Prosor to UN: address ‘ecosystem of extremism'

Ambassador cited “terrorist dress-up” in Gaza kindergarten classes, and death threats made against gays and Christians.

March 3, 2013 03:58
2 minute read.
Israel UN envoy Ron Prosor at the UN.

Israel UN envoy Ron Prosor at the UN 390. (photo credit: Screenshot Al Jazeera)

UNITED NATIONS – At a conference at the UN on Thursday hosted by The Jerusalem Center for Public Affairs, Israeli Ambassador Ron Prosor warned that counter-terrorism efforts are not adequately addressing the fetal stage of terrorism: incitement of hate for Jews in shops, homes and schools across Arab lands.

“Terrorism does not begin with an attack on a bus or a raid on a village.
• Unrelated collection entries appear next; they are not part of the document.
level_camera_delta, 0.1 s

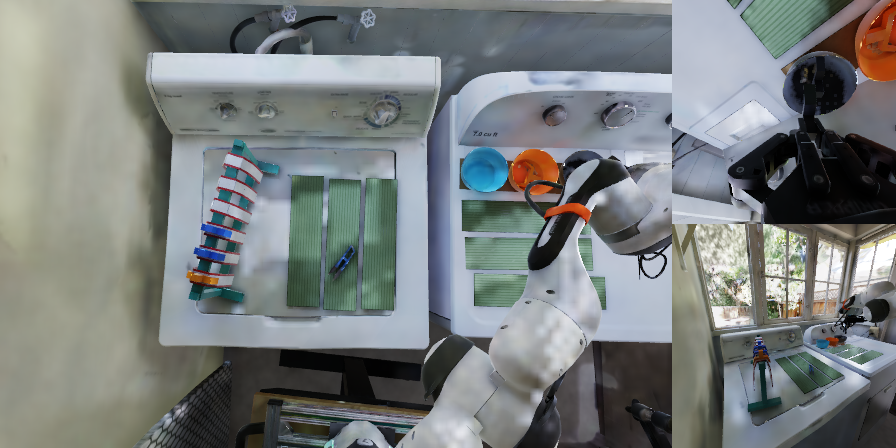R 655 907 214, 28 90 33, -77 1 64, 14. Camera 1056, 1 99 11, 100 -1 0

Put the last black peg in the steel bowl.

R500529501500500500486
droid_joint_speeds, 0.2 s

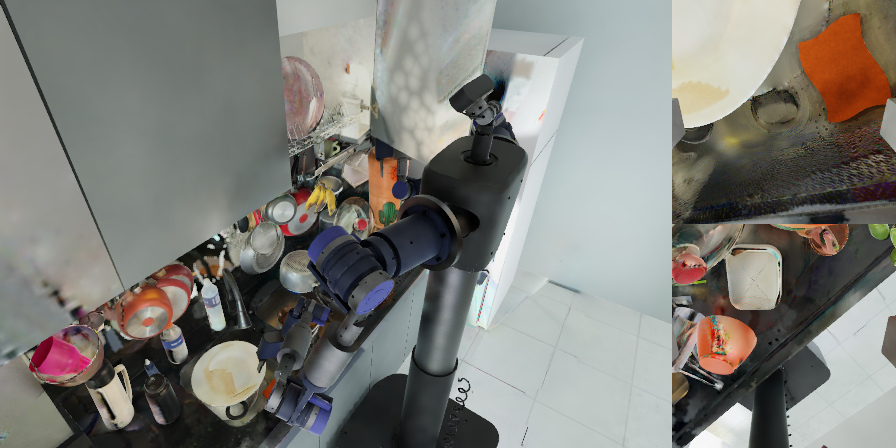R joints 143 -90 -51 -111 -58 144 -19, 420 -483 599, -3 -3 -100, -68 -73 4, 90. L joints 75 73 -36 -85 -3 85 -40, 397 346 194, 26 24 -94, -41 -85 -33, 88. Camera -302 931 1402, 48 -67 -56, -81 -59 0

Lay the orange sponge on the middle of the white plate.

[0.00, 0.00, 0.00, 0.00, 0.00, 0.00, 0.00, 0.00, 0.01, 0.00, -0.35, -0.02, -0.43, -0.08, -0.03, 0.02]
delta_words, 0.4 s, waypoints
That is how terrorism ends,” Prosor said. “True counter-terrorism means disrupting the ecosystem of extremism in which terror thrives.”

Prosor cited Iranian President Mahmoud Ahmadinejad's repeated calls for the destruction of Israel as a prime example, on the international stage, of a violation of the Convention on the Prevention and Punishment of the Crime of Genocide, which makes it a crime to “directly and publicly incite” to commit genocide.
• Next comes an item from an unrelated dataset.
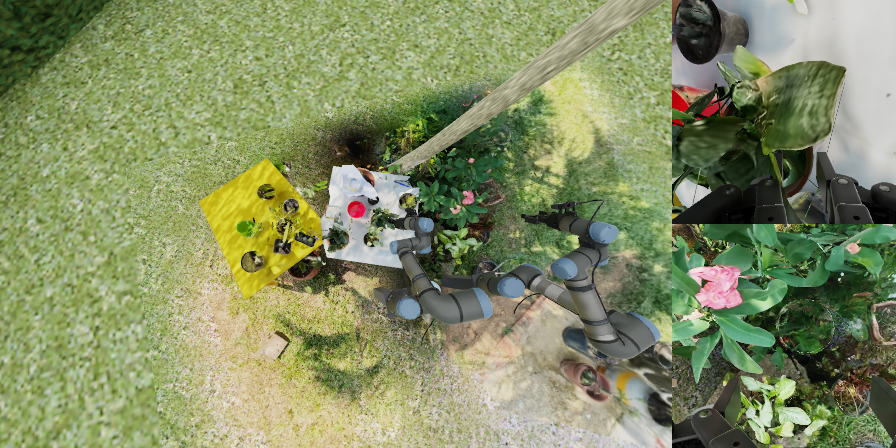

Also in his speech, the ambassador cited “terrorist dress-up” in Gaza kindergarten classes, and death threats made against gays and Christians.

“Families in Gaza watch public television sermons featuring Hamas ministers like Atallah Abu al-Subh, who recently claimed that, and I quote, ‘the Jews are the most despicable and contemptible nation to crawl upon the face of the Earth,’” Prosor charged.

A recent report backed by the US State Department claims that incitement may be a problem on both sides of the Israeli- Palestinian conflict. The study found that, in textbooks in both communities, the rival party was depicted as “other,” with only 11 percent of Israeli, and 1 percent of Palestinian, textbooks portraying the opposite party positively.

The Israeli Education Ministry has strongly condemned the report.

Just a day after the event, Secretary- General Ban Ki-moon criticized comments made by Turkish Prime Minister Recep Tayyip Erdogan in Vienna that equated Zionism, calling it a “crime against humanity,” to fascism and Islamophobia.

“The Secretary-General heard the prime minister’s speech through an interpreter,” said a UN spokesman. “If the comment about Zionism was interpreted correctly, then it was not only wrong, but contradicts the very principles on which the Alliance of Civilizations is based.”

The words of incitement were roundly slammed by Jewish groups. B’nai B’rith International promptly called on Erdogan to apologize for the “inflammatory” remarks.

“Religious intolerance – anti- Semitism, Islamophobia and other forms of discrimination – are all too real in too many parts of the world,” the UN spokesman added. “We must stand united in confronting these life-and-death threats."